Rise, one has to understand, is designed to vaguely mimic an Alpine chalet (which is the perfect antidote to wet, chilly December days), and that investment includes all sorts of cute tabletop accoutrement—so, you know, why not go ahead and sell it?

The best of the offerings are the colorful napkins, which would also make great dish towels. Most of them riff on Rise's menu and Frenchiness, but there's also a turquoise version with the Houston skyline and an azure blue one that has a cheeky French take on football. The towels are made especially for the restaurant using the same fabrics and looms that have made similar textiles for 200 years, according to one hostess. They are also delightfully soft, $21 each, and perfect for anyone on your list.
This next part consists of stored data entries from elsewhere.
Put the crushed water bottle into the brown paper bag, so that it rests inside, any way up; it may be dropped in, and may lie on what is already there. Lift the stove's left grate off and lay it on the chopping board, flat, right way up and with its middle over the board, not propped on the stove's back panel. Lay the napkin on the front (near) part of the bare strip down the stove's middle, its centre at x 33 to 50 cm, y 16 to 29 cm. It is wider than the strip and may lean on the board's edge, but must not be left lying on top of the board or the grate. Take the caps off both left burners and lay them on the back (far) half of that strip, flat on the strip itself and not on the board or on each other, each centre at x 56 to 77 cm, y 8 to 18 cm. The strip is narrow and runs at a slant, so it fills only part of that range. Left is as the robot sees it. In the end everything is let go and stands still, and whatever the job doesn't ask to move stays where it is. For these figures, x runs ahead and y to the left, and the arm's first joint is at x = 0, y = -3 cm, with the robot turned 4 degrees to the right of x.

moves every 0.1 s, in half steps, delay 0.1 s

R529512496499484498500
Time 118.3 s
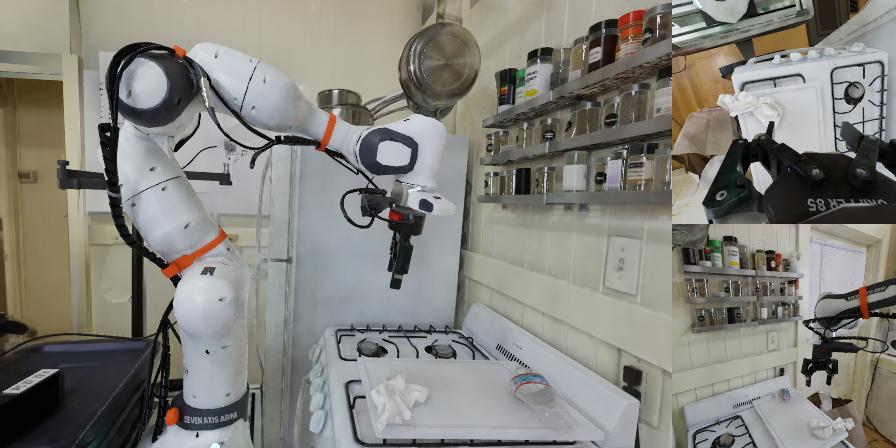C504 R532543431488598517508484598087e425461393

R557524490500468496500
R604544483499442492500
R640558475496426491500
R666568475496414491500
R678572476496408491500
Else where in the mini gift shop are French children's books (The Little Prince), French cookbooks and other textiles, as well as the unusual guillotines brought to every table with the bread service, glassware, French presses and Marseille's beloved Savon soaps, made in liquid form just for the restaurant. 

Like Cuchara, which also turned its papular and unique serving ware and accessories from Mexico into a cottage business, Rise is selling not just its food (and its napkins), but a lifestyle brand. And best of all, in a gift pinch you can run to lunch and never even make a second stop. The wares will be greeted with endless mercis.